Why the sudden veer off topic, you ask? Not that there was a topic, I reply. Well, yeah, you say, but still, video stores and "woe is me" babble aren't exactly in the same basket. Whatever, I retort in frustration, can I go on? Oh, you say, please do.

That's why there's now a little notepad paper list sitting silently on my desk. "Movies to Rent" it calls itself. If only things were so simple. This little list isn't as innocuous as it may seem. No, no, it harbors greater powers than just the ability to tell us what to watch. It also glows with intensity as it screams out the fundamental differences in the way Tony and I see the world.

Jenny, I think you need to lay off the early mornings, you reply. But if you saw it, you'd know what I mean.

Allow me to demonstrate.
Under my list of movies to rent: Igby Goes Down, Moonlight Mile, Nora, and Run Lola Run.
Under Tony's list of movies to rent: The Transporter and Extreme Ops.

This little list is more than what it seems.
(Glaring at the paper in front of me)

Yeah, you're right, I need to stop waking up so early.

May 7, 2003

Work followed me into bed last night. Just slid under the sheets and cozied up to my right arm as if I had asked it to.

May 6, 2003







Have fun in Chicago, Jenni...
We'll miss you.
I concede. I've been defeated. I give up. Here's the flag.

With a short, four hour work day and one day off tomorrow, I feel like I've been granted some special prize. They've actually ground my hopes and soul into thinking 36 hours of free time is magnificent.

"Oh what will I do with all that time to myself?!" I ponder all aflutter.

What happened? When did I relent?
And now that I have, will I ever find myself again?

May 5, 2003

Life is becoming so suddenly sterile. Work has me tied down to an ever-changing schedule. Jenni is running away to Chicago. And these 7AM to 11PM days seem stiflingly "normal." There has to be someway to derail this train, if only to watch the cleanup.

May 3, 2003

Another day, another day of work.
If I knew my next day off, I might be able to stand it, but now, as I continue with no sign of rest in sight, I can't help but feel a bit like Sisyphus.
Another day, another march up the hill with that damn boulder.

And all this while Spring Jamboree is going down. I'm missing out on the small town action.

Figures.

May 2, 2003

The roads are surprisingly alive at 7:30 in the morning, as the sun is gently sliding into the sky. I'm new to this world myself. The blues and the greens and the light of pure calm are more dazzling than the blacks of night had ever been. Though I still question myself here, an intruder in a time not mine, and the sun's gentle slide seems to mirror a duplicit lover returning from treacherous night affairs to climb quietly into bed.

May 1, 2003

Miserable.

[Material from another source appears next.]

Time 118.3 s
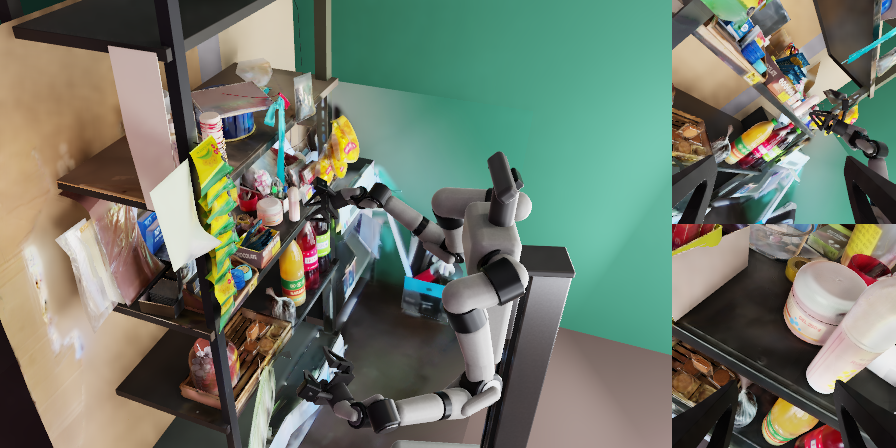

If I had to describe this new job in one word, it would be 'miserable'. Yeah yeah, it's only my first day, but the girl who trained me filled me in on the fact that she hasn't had two days off in a row since September. Fucking September, in customer service. I've just gone from a leisurely three days a week to signing my soul away with all of the hours I used to have for the enjoyment of simply being alive. Miserable.

Though it wouldn't improve household sentiment if I were to threaten to quit.... So we'll see how it goes, and maybe, MAYBE, I'll be willing to sell myself for a month or two more to this hellhole, but that's it.

Damn. Just when I thought that nothing could be worse than boredom.

Damn.
Damn.
Damn.


Today I start my new job, and I'm wondering what I'm worth and what I am. I've been doing a lot of that lately. I feel so compelled to value myself as I've been told to, on the basis of my market skills. I fought that indoctrination from the moment I became aware of it. High school teachers pressed organization, discipline, hierarchy, and I knew there was more. My mother stressed normality, routine, resignation, and I knew she was closed-minded. The world told me to straighten up, fly right, put on that happy face even if you're selling your youth away for pennies, and I began to think, "Maybe they're right." Resignation's setting in, cloaking my higher thought processes like a wet blanket, and today I start my new job - wondering what I'm worth. I suppose I'll find out.